Nodes matching preferred rules are prioritized, but scheduling proceeds evenif none match.

affinity:
  nodeAffinity:
    preferredDuringSchedulingIgnoredDuringExecution:
    - weight: 80
      preference:
        matchExpressions:
        - key: environment
          operator: In
          values:
          - production

Pod Affinity and Anti-Affinity: Co-Location and Isolation

Unlike node affinity, Pod affinity operates based on labels of other running Pods. This enables patterns like co-locating services or avoiding single points of failure.

Pod Affinity (Co-locate)

Ensures new Pods are scheduled on nodes hosting Pods with matching labels within the same topology domain.

affinity:
  podAffinity:
    requiredDuringSchedulingIgnoredDuringExecution:
    - labelSelector:
        matchExpressions:
        - key: app
          operator: In
          values:
          - cache-server
      topologyKey: topology.kubernetes.io/zone

Pod Anti-Affinity (Isolate)

Prevents scheduling on nodes hosting Pods with specified labels, improving resilience.

affinity:
  podAntiAffinity:
    preferredDuringSchedulingIgnoredDuringExecution:
    - weight: 100
      podAffinityTerm:
        labelSelector:
          matchExpressions:
          - key: app
            operator: In
            values:
            - database
        topologyKey: kubernetes.io/hostname

Topological domains (e.g., zones, hosts) are defined by the topologyKey, which references a node label. Nodes sharing the same value for this key are considered part of the same domain.

Label Selector Operators

Both affinity and anti-affinity rules support the following operators for label matching:

• In, NotIn: Match against a list of values.
• Exists, DoesNotExist: Check for presence or absence of a key.
• Gt, Lt: Compare numeric values (e.g., memory, CPU).

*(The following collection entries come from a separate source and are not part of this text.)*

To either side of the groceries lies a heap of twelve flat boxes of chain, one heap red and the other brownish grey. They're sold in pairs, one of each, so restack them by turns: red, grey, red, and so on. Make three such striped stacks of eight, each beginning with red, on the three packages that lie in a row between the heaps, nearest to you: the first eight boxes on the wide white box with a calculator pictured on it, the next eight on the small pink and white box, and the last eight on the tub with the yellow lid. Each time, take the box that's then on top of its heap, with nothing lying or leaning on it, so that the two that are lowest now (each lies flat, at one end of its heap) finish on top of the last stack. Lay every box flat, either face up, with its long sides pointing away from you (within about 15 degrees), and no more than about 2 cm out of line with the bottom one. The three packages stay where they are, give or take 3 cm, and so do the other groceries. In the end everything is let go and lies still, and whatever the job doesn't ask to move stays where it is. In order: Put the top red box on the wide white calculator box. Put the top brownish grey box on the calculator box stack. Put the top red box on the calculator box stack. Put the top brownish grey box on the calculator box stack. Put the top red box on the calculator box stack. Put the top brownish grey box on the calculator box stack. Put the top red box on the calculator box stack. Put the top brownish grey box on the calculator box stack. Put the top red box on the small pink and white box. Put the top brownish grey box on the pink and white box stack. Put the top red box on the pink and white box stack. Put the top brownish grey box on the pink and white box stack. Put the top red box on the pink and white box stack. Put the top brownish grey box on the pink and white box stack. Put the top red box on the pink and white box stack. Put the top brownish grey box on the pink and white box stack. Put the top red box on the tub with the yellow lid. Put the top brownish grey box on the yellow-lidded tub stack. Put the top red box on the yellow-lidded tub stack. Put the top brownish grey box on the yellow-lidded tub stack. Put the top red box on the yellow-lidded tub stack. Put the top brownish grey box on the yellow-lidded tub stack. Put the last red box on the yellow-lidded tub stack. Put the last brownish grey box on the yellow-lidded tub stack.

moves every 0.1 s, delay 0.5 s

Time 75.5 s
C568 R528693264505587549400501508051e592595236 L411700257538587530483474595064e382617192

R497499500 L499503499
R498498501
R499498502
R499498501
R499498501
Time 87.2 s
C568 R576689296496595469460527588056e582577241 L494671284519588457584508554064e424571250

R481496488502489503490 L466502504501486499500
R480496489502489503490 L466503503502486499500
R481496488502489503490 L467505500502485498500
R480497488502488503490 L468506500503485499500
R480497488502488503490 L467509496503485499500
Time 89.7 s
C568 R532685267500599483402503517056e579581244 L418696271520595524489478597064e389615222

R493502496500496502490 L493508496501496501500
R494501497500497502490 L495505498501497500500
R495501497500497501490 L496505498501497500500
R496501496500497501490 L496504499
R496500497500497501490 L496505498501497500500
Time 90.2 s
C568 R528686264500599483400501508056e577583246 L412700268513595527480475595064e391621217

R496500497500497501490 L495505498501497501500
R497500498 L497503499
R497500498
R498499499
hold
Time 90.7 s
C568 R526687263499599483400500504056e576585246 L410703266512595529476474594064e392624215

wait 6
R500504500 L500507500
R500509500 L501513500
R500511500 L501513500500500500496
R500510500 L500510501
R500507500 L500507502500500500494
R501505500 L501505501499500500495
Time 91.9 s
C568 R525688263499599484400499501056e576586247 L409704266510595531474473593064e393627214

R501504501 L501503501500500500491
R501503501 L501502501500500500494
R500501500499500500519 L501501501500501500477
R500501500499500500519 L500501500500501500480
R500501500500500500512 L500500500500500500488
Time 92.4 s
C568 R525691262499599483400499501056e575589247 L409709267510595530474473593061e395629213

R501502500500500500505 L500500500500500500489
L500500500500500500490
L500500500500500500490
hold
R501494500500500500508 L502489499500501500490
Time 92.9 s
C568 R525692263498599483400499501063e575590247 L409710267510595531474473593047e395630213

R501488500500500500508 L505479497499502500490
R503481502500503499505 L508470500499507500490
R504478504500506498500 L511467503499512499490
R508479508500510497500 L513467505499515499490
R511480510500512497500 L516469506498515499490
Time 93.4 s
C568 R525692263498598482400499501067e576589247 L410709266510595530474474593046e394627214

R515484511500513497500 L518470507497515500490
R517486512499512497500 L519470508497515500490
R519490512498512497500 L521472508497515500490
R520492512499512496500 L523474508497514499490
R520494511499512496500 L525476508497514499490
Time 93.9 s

Taints and Tolerations: Node-Level Exclusion

Taints are applied to nodes to repel certain Pods, while tolerations are declared by Pods to override those restrictions.

Applying Taints

kubectl taint node node01 dedicated=gpu:NoSchedule
kubectl taint node node02 critical=true:NoExecute

Three taint effects are supported:

• NoSchedule: New Pods cannot be scheduled, but existing ones remain.
• PreferNoSchedule: Scheduler avoids but does not forbid placement.
• NoExecute: Existing Pods are evicted; new ones are blocked.

Defining Tolerations

A Pod can tolerate a taint by declaring a matching toleration:

tolerations:
- key: "dedicated"
  operator: "Equal"
  value: "gpu"
  effect: "NoSchedule"
  tolerationSeconds: 3600

The tolerationSeconds field specifies how long a Pod remains on a node after a NoExecute taint is applied before being evicted. Using operator: Exists allows a Pod to tolerate any taint with the specified key, regardless of value.

Together, affinity rules and taints provide powerful, layered control over Pod placement—enabling use cases like dedicated hardware allocation, multi-tenant isolation, and zone-aware deployments.